[I18n-sig] Re: CJKCodecs 0.9 is released
Martin v. Löwis
martin@v.loewis.de
11 Jun 2003 22:34:15 +0200
Hye-Shik Chang <perky@fallin.lv> writes:
> Legend:
> CJK - CJKCodecs 0.9
> Chinese - ChineseCodecs 1.2.0
> Japanese - JapaneseCodecs 1.4.9
> Korean - KoreanCodecs 2.0.5
> GNU - GNU libiconv 1.8 + iconvcodecs 1.0
Very interesting, again. I have some problems interpreting the data,
though.
> 2) CJKCodecs' big5 versus ChineseCodecs' big5-tw
>
> CJK Chinese GNU
> a15a - fffd -
> a1c3 - fffd -
> a1c5 - fffd -
> a1fe - fffd -
> a240 - fffd -
> a2cc - fffd -
> a2ce - fffd -
What does that mean? CJK and iconv gives UnicodeError, whereas
ChineseCodecs puts in the replacement character? Seems like a bug in
ChineseCodecs to me, doesn't it? The replacement character should only
be generated if errors='replace', no?
> 3) CJKCodecs' euc-jp versus JapaneseCodecs' euc-jp
>
> CJK Japanese GNU
> 01c0 005c ff3c ff3c
That appears to be a bug in CJK, right? This is the question whether
/xa1/xc0 is REVERSE SOLIDUS or FULLWIDTH REVERSE SOLIDUS. Now, it
appears that euc-jp also supports /x5c, mapped to REVERSE SOLIDUS,
and that /xa1/xc0 should be interpreted as FULLWIDTH REVERSE SOLIDUS,
no?
In case of doubt, I think ICU should be consulted for reference, as
well, and following some kind of majority. In any case, I think the
questionable mappings need to be documented.

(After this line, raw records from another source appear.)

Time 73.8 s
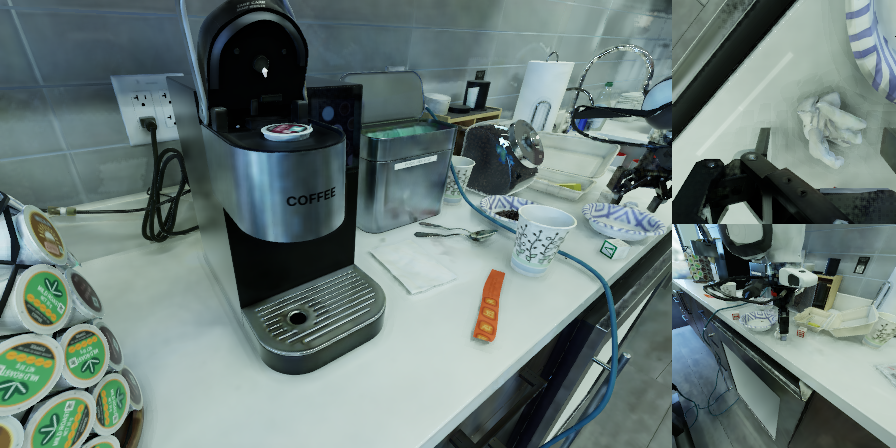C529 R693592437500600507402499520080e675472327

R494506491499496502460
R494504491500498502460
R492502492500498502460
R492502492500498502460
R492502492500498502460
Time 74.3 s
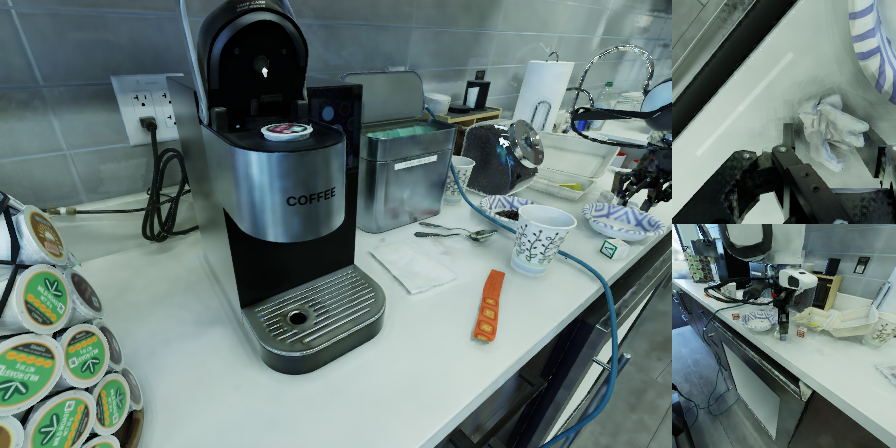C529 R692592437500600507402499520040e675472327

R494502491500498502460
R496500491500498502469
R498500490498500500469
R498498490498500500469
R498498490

> f5a1 e000 - e000 -+ User-Defined Area
> f5a2 e001 - e001 |
> .... |
> fefd e3aa - e3aa |
> fefe e3ab - e3ab -+
What are these? I cannot find them in glibc.
> 4) CJKCodecs' shift-jis versus JapaneseCodecs' shift-jis
>
> CJK Japanese GNU
> 005c 00a5 005c 00a5
Here, I would trust GNU iconv; 5C really is YEN SIGN.
> 007e 203e 007e 203e
Likewise for OVERLINE - is there really no TILDE in shift-jis?
> 007f - 007f 007f
Why that?
> 815f 005c ff3c ff3c
Again: Why that? Shouldn't /x81/x5f be FULLWIDTH REVERSE SOLIDUS?
> 817f - 00d7 -
What character is that? Why does JapaneseCodecs map it to
MULTIPLICATION SIGN? glibc seems to map that to /x81/x7e;
is that a typo in JapaneseCodecs?
> 837f - 30df -
Are you sure glibc does not support that? Seems to be
KATAKANA LETTER MI.
> 9e7f - 684e -
Why does JapaneseCodecs do that? glibc maps 9e7e to 684e.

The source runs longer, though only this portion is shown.